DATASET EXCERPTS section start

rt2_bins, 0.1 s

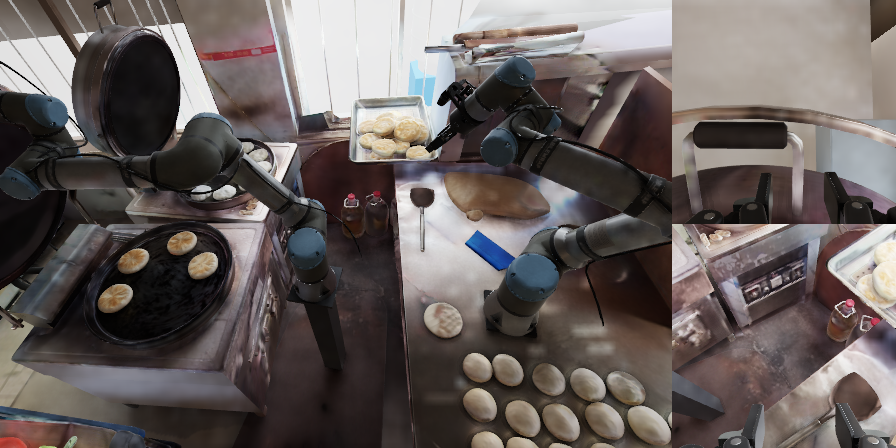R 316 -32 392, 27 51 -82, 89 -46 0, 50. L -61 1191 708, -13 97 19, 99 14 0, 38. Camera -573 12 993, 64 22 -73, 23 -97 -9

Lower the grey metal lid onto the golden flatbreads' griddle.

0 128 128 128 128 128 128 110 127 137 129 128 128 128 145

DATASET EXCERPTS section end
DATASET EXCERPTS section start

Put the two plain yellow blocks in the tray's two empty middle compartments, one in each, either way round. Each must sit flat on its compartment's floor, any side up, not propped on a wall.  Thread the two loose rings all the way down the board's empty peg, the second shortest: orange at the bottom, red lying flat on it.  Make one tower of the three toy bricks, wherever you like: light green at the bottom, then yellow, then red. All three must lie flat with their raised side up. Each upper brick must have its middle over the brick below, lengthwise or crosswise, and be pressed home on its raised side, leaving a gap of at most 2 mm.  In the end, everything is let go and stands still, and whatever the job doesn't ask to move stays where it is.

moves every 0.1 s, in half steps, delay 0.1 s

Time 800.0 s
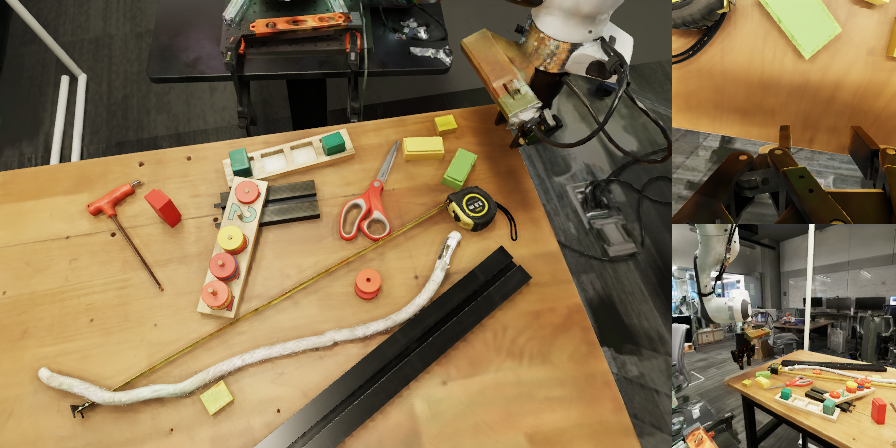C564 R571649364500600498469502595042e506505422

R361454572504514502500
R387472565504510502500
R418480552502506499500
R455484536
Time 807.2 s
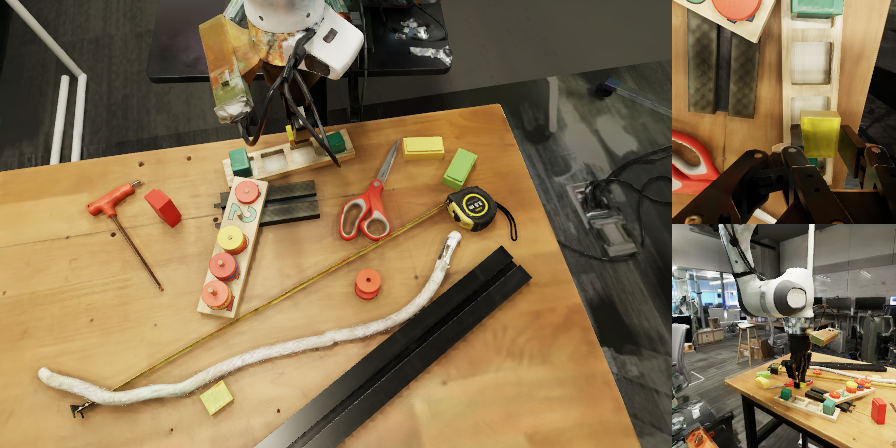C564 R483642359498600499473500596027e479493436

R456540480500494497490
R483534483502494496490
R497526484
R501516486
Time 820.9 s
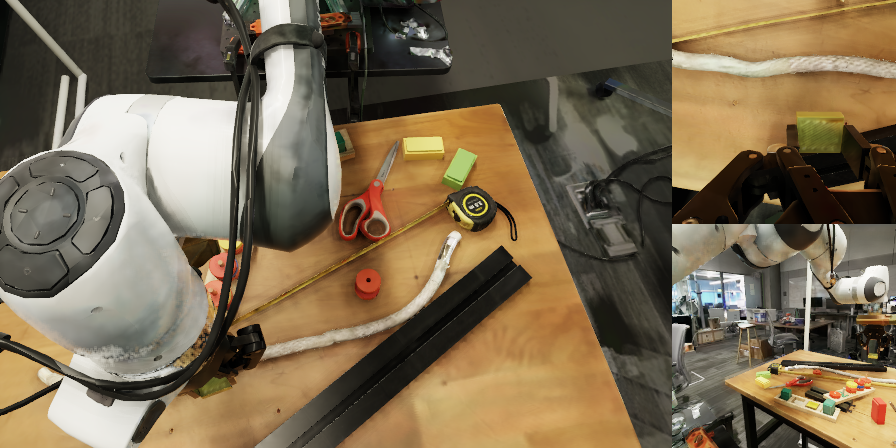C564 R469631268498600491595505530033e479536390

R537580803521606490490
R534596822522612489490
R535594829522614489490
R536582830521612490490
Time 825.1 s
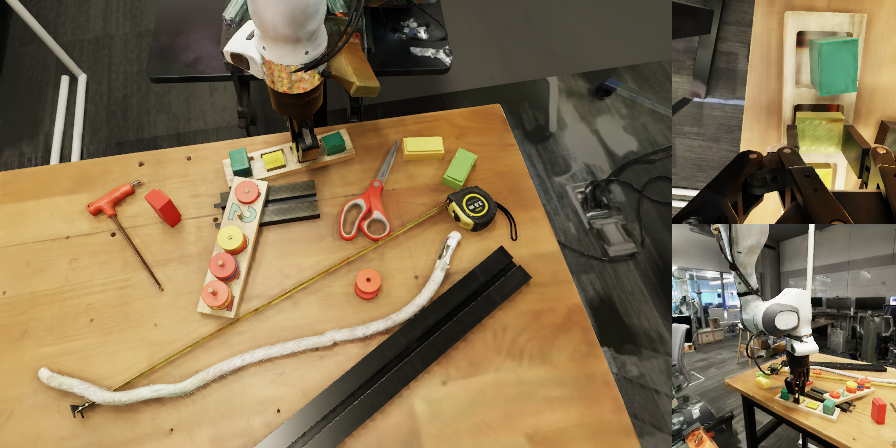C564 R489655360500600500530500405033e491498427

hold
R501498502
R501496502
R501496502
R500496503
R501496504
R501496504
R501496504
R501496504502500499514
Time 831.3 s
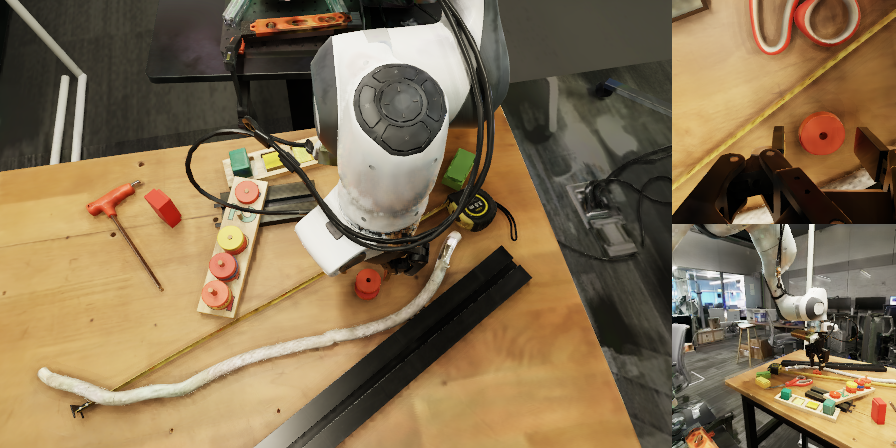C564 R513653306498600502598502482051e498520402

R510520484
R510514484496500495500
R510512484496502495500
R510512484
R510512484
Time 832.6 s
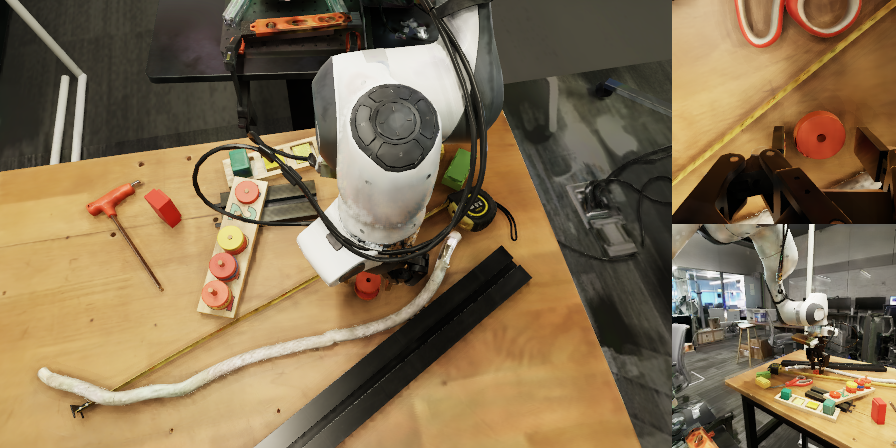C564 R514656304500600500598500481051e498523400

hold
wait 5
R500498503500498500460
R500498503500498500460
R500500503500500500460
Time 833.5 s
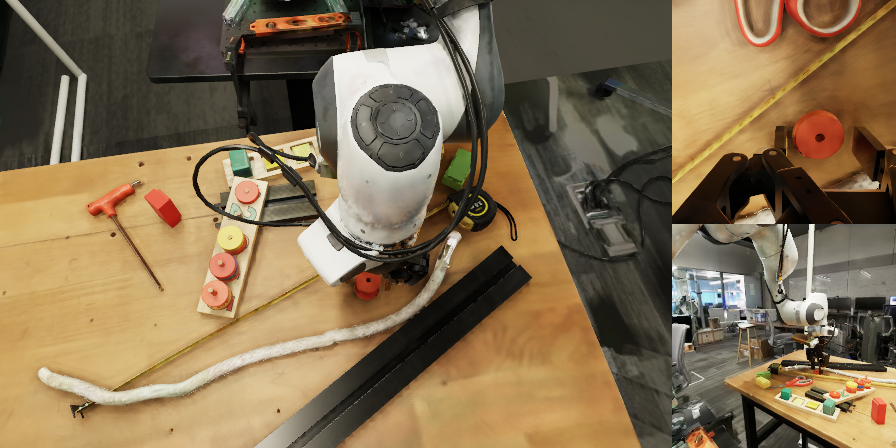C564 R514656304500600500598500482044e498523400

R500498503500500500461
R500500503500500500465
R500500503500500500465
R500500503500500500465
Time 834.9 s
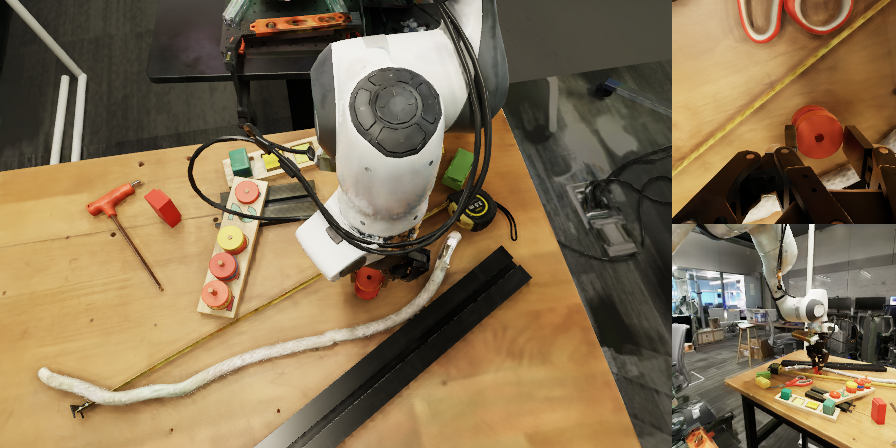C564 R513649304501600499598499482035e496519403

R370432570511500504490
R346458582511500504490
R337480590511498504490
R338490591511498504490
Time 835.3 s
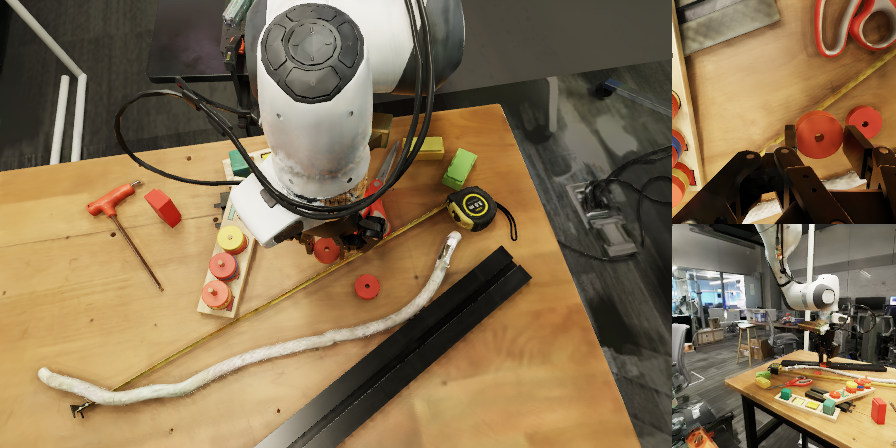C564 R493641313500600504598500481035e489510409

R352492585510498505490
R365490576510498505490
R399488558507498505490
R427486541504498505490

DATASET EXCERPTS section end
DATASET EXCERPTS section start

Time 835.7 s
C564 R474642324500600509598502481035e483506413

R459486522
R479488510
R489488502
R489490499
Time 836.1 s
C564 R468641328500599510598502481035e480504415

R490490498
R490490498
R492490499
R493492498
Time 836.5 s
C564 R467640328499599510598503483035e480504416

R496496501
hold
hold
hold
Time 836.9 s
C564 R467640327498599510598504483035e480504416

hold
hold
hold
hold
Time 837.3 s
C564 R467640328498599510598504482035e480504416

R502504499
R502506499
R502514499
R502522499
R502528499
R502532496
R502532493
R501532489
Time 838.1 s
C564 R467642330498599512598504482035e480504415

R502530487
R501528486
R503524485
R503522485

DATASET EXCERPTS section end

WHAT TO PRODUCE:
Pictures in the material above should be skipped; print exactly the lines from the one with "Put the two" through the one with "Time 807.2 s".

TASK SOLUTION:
Put the two plain yellow blocks in the tray's two empty middle compartments, one in each, either way round. Each must sit flat on its compartment's floor, any side up, not propped on a wall.  Thread the two loose rings all the way down the board's empty peg, the second shortest: orange at the bottom, red lying flat on it.  Make one tower of the three toy bricks, wherever you like: light green at the bottom, then yellow, then red. All three must lie flat with their raised side up. Each upper brick must have its middle over the brick below, lengthwise or crosswise, and be pressed home on its raised side, leaving a gap of at most 2 mm.  In the end, everything is let go and stands still, and whatever the job doesn't ask to move stays where it is.

moves every 0.1 s, in half steps, delay 0.1 s

Time 800.0 s
C564 R571649364500600498469502595042e506505422

R361454572504514502500
R387472565504510502500
R418480552502506499500
R455484536
Time 807.2 s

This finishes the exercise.